Why You Should Embrace Uncertainty in Demand Forecasting – Part 2
Last week in our first post about uncertainty in demand planning, we said that in reality most companies are already part way down the path towards a probabilistic supply chain model.
The evolution is happening naturally as the global business landscape becomes more interconnected and complex, along with the effects of multichannel marketing, demand shaping and the internet. You’ve likely already recognized the limits of deterministic planning if your company has recently launched (or relaunched) an S&OP initiative, or you’ve started to migrate from traditional platforms like SAP APO to advanced demand analytics tools, or trained your planners on supply chain performance trade-off competencies.
Here is one straightforward opportunity to focus on in the near future: Migrate away from top-down demand forecasting.
Despite the added complexities in today’s supply chains, traditional SCP systems like SAP APO typically apply the traditional “top-down” approach to forecasting based on aggregated data. This approach aggregates demand to smooth out variability, which makes it easier to generate a high-level forecast, but the Item-Location level forecast quality is poor because demand signal details are dismissed along with the “noise”. So this approach of aggregated planning and then applying slicing and dicing rules, only works for simple and highly predictable businesses with few fast-moving commodity items and single-channel distribution. When it comes to long-tail items, forecasting metrics such as WMAPE become almost meaningless or even misleading. When dealing with intermittent demand, they don’t do anything to measure the uncertainty inherent in lumpy demand.
Uncertainty is best managed using a new breed of planning tools that employ adaptive probabilistic algorithms. They deal with the volatility and demanding response times, particularly as required by online and multichannel markets. These tools use adaptive modeling techniques that allow you to manage the supply chain statistically and with a high level of automation. Tinkering is no longer needed. Planners are called on to intercede only for exceptions that fall outside the boundary limits of statistical uncertainty.
Supply Chain Insights founder Lora Cecere has repeatedly advised her clients and community members to consider these newer, “best-of-breed” tools to mitigate business risk and future-proof their supply chains. Her blog post, Three Reasons Why SAP Supply Chain Planning Is a Risk to Your Business is just one example. Gartner and Nucleus Research have made similar recommendations.
An added benefit
An additional benefit from this approach is improved planner morale. Current approaches to forecasting not only “hit a ceiling” of diminishing returns, they also “hit a wall” due to an inability to cope with increased business complexity. Deterministic top-down systems may have worked in simpler times, but as companies grew, added product lines, acquired other business or went multichannel, those systems required unprecedented amounts of effort. Overwhelmed planners and working weekends ensued.

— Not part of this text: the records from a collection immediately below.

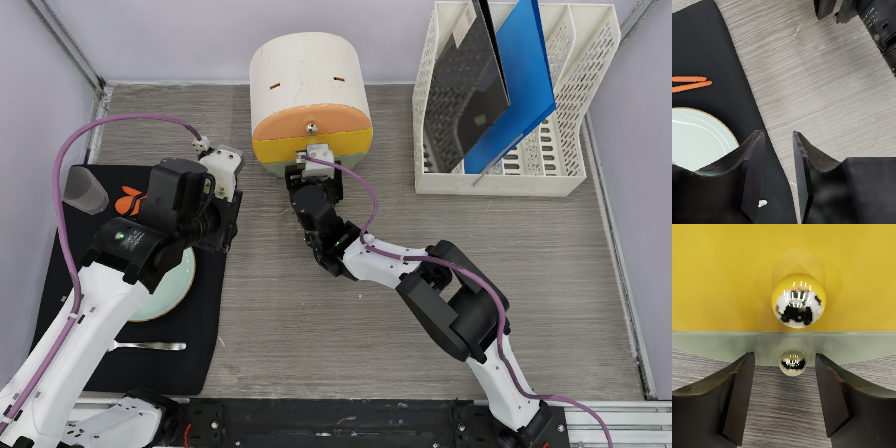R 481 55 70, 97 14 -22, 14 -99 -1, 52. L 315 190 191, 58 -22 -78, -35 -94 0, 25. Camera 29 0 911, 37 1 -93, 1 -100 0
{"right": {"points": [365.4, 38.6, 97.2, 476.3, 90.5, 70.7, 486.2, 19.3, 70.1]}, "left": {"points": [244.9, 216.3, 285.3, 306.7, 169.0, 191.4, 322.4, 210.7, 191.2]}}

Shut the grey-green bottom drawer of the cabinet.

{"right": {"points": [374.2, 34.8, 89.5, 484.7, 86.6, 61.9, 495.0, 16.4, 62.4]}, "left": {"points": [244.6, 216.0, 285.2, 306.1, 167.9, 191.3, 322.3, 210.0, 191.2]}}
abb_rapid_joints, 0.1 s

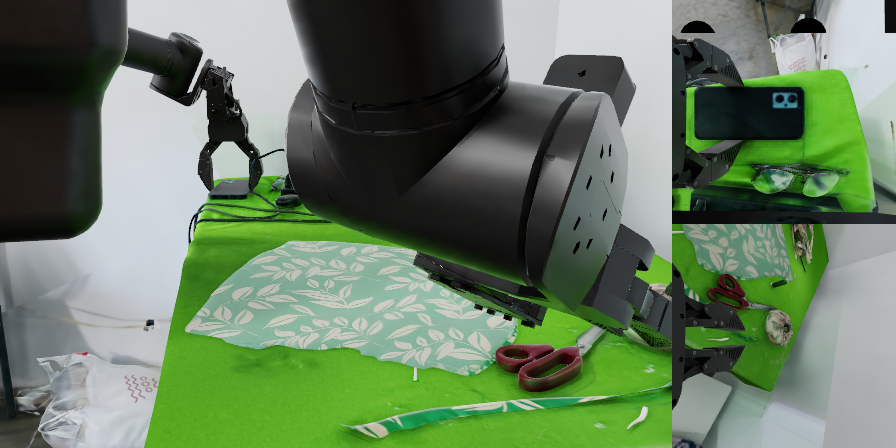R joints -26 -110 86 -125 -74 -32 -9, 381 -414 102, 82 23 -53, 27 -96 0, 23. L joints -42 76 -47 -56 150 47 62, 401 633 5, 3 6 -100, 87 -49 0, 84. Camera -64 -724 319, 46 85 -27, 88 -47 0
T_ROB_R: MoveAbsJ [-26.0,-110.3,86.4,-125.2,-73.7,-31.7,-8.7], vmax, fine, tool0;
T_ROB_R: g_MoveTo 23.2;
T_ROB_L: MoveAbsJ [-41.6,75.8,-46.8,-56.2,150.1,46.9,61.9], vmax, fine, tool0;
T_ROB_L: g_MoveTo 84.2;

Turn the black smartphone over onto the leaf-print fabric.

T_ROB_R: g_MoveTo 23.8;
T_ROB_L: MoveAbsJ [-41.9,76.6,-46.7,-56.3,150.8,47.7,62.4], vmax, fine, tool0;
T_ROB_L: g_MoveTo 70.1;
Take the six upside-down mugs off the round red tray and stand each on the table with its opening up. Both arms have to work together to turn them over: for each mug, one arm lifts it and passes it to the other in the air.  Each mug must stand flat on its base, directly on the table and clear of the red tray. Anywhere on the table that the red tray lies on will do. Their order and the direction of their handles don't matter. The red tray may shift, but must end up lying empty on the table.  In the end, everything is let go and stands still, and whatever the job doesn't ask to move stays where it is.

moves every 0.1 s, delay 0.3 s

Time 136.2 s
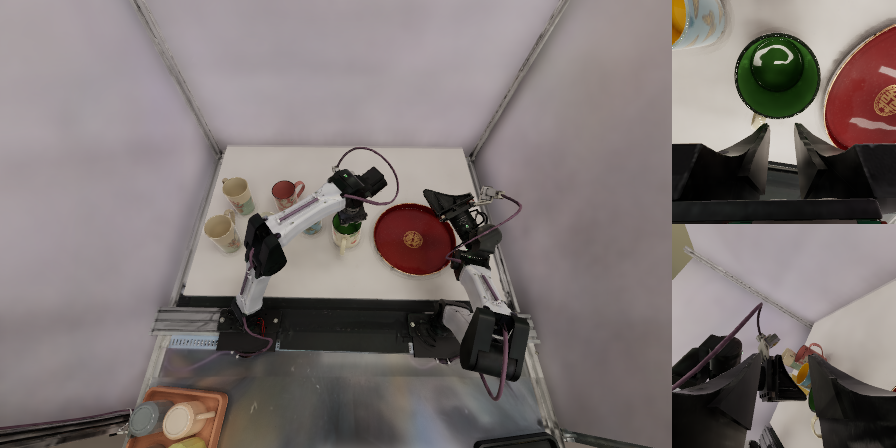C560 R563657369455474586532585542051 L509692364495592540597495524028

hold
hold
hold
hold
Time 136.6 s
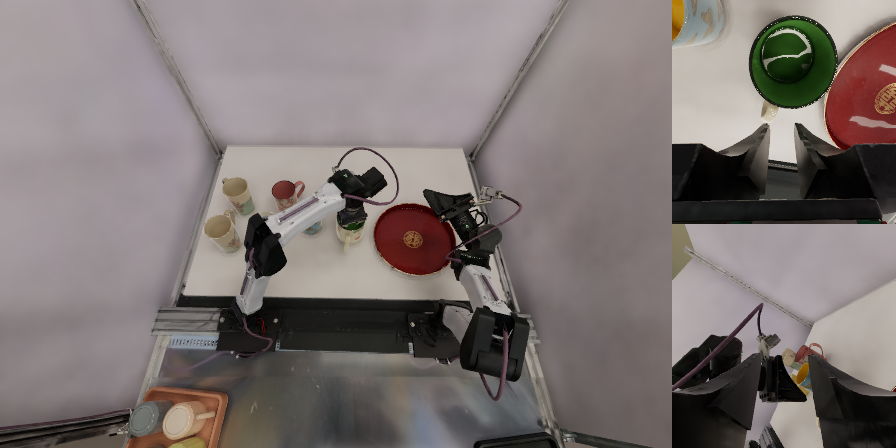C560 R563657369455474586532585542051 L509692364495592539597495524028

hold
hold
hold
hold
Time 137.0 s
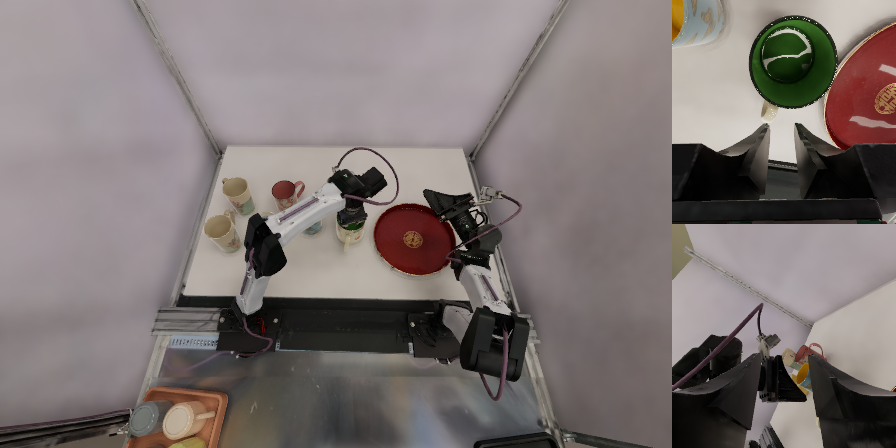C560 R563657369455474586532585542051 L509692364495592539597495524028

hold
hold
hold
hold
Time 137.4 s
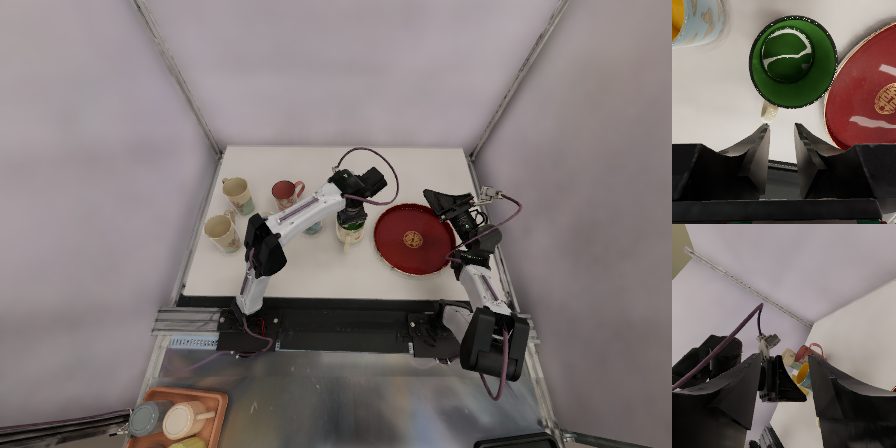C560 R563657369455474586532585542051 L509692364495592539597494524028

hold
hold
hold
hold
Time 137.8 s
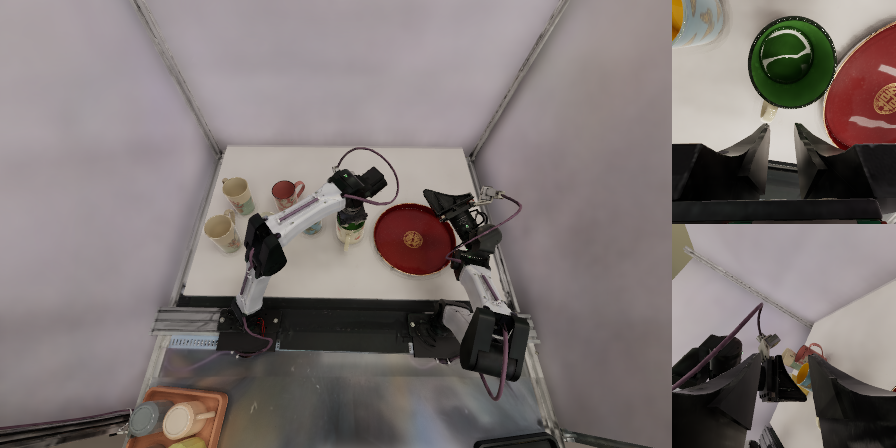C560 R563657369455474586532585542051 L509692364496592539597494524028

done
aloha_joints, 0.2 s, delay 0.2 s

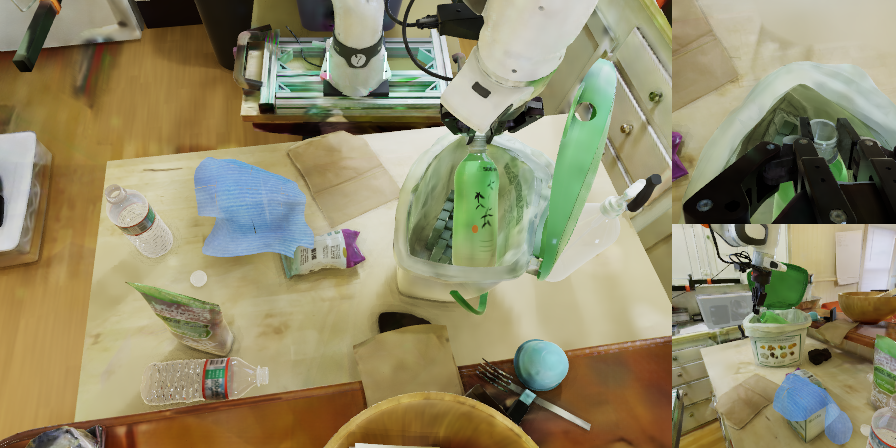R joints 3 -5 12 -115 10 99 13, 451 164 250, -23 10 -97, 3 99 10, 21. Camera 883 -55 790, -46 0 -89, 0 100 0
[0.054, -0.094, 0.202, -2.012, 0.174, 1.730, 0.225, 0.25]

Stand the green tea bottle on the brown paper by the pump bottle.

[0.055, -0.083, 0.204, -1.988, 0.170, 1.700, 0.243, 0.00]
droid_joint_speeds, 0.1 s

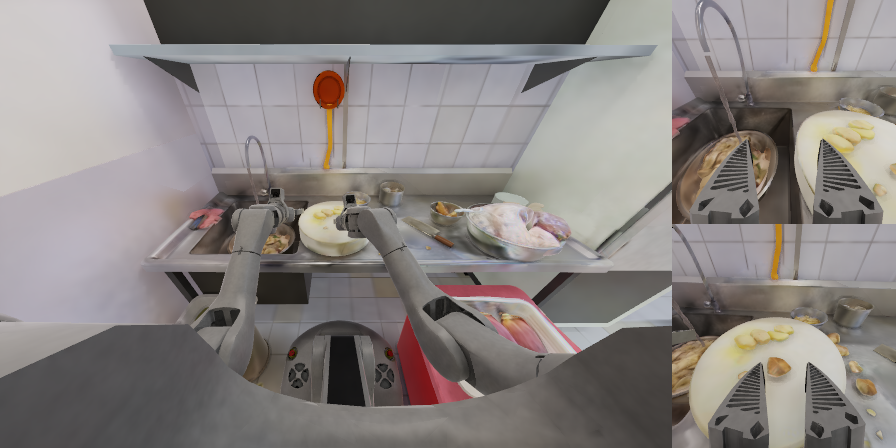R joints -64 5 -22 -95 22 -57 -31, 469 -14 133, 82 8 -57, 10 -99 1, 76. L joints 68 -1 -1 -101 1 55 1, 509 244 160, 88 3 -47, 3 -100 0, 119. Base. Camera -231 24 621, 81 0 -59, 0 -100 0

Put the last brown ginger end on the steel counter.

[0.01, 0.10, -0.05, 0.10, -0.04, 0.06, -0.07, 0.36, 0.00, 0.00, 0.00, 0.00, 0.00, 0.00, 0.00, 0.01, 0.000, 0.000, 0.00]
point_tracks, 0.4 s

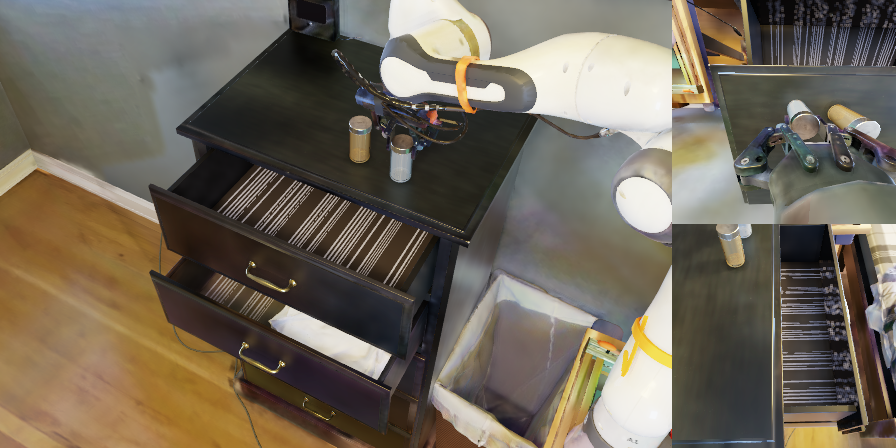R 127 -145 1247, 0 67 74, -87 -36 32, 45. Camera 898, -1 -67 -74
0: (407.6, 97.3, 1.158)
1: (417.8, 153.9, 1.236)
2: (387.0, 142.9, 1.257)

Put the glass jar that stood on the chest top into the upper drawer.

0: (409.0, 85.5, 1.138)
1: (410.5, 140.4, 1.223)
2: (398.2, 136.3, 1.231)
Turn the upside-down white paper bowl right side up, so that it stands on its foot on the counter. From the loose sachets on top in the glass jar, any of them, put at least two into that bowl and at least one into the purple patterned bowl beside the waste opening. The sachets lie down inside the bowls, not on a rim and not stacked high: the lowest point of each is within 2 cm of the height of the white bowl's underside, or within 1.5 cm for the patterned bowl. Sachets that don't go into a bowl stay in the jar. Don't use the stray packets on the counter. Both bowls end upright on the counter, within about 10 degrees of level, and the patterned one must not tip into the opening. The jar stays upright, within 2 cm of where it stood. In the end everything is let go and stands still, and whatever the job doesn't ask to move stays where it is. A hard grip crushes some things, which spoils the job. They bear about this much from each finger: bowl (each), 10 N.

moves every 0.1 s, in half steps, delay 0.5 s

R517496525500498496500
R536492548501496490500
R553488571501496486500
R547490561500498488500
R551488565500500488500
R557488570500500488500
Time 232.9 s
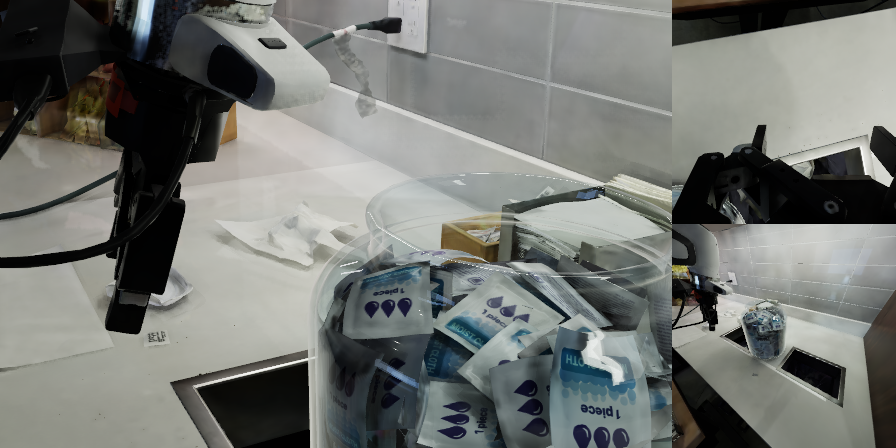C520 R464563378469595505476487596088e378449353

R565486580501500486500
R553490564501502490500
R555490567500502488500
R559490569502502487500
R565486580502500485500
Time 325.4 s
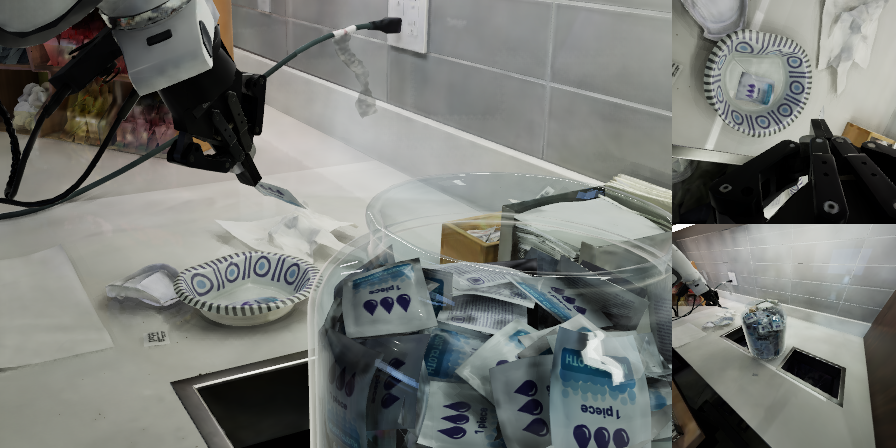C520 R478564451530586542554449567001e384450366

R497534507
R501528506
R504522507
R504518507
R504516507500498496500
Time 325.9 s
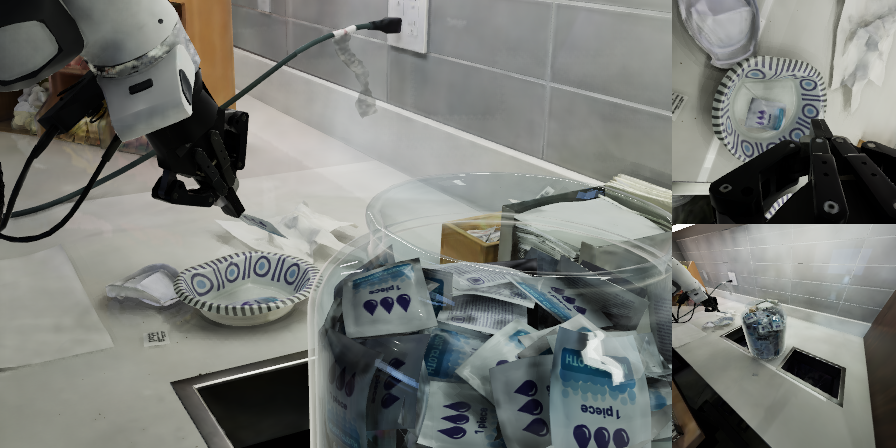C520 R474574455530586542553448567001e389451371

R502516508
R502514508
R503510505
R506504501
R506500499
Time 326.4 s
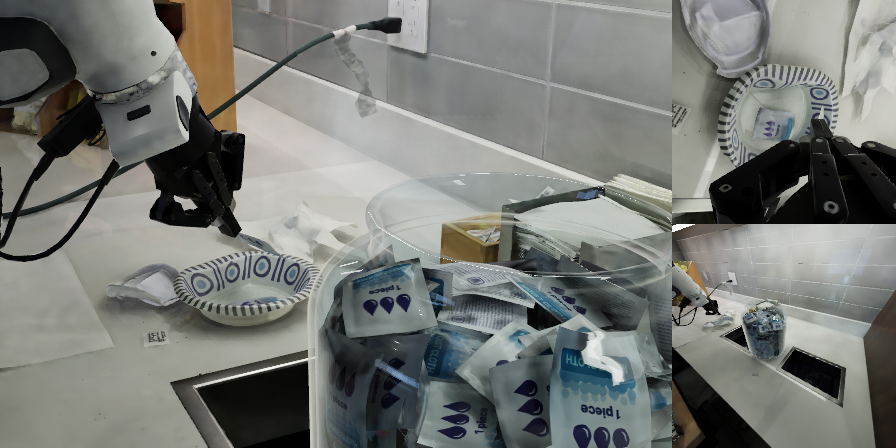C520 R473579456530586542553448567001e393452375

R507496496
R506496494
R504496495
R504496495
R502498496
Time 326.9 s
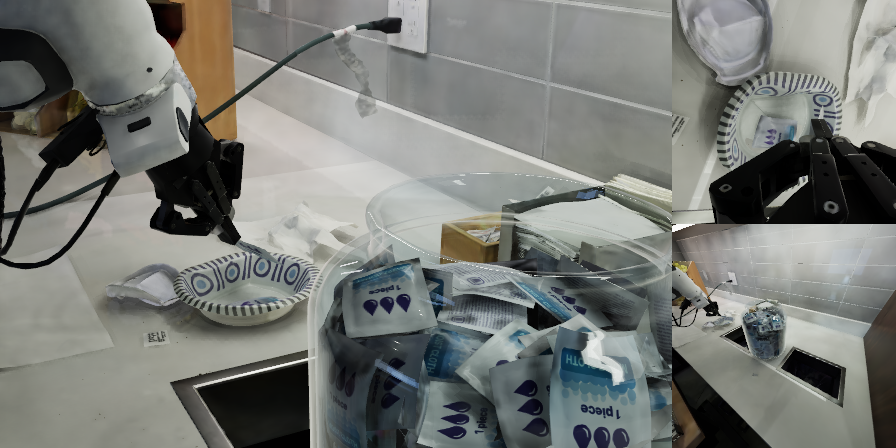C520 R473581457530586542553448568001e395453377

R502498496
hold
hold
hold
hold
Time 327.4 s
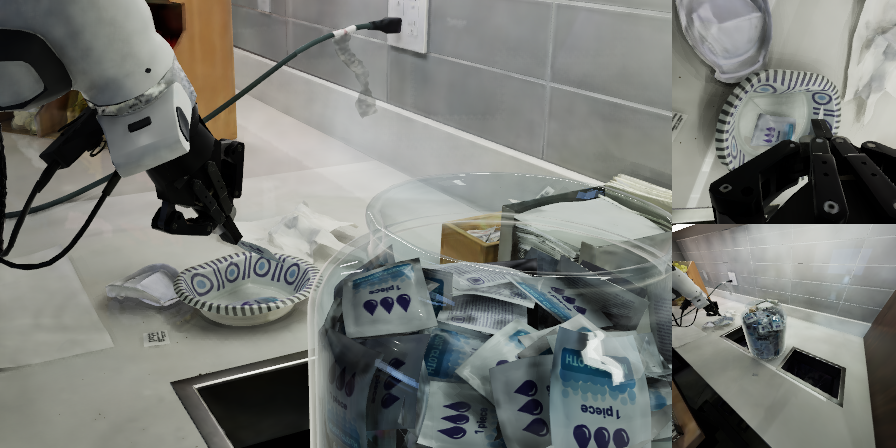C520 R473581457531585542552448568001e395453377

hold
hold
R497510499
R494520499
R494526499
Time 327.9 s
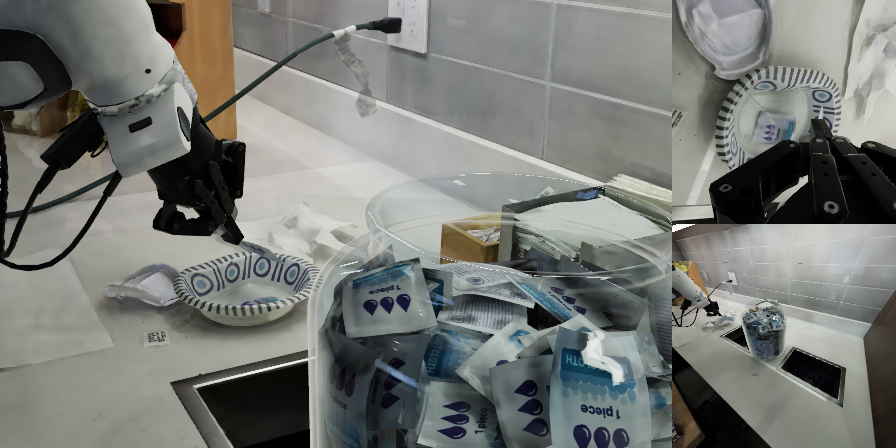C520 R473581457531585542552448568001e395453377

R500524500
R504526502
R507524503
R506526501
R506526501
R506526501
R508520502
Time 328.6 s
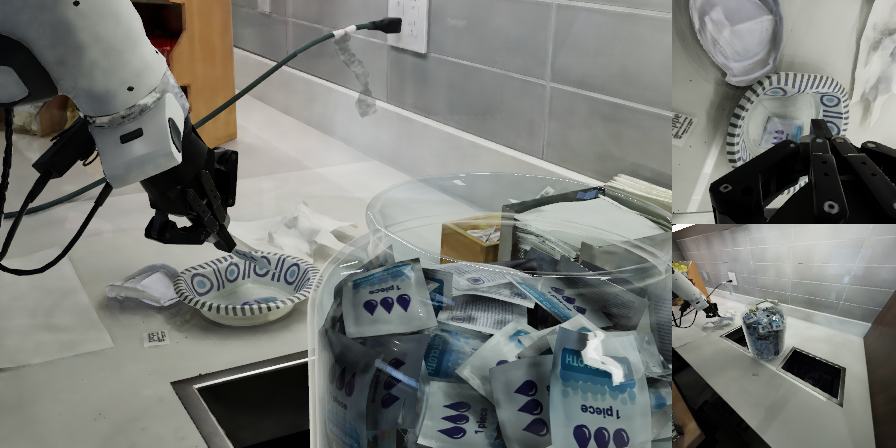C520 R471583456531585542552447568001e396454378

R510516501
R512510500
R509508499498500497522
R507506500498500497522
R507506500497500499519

Planning systems that embrace uncertainty inevitably change the working environment for planners. Because the system understands and is able to handle much of the inherent uncertainty, planners are free from dealing with hundreds of mini-crises that beset a deterministic approach. Instead they can focus on adding business value to the S&OP process and dealing with those few truly unusual events.
When planners are taught to embrace uncertainty using a probabilistic approach, they feel much more in control. They know that over time the known variables provide a level of certainty, and for the rest they can devise controllable contingencies. It eliminates the spirit-crushing defeat of never being able to reach goals. As an automotive industry client of ours said recently: “Nothing affects team morale more than our ability to meet service requirements.”
Happy planners offer a second benefit for the company. In most regions, there is a distinct shortage of talented demand and supply chain planners. So employing a methodology that improves planner productivity reduces the need for additional planners, and an improved work life increases employee retention.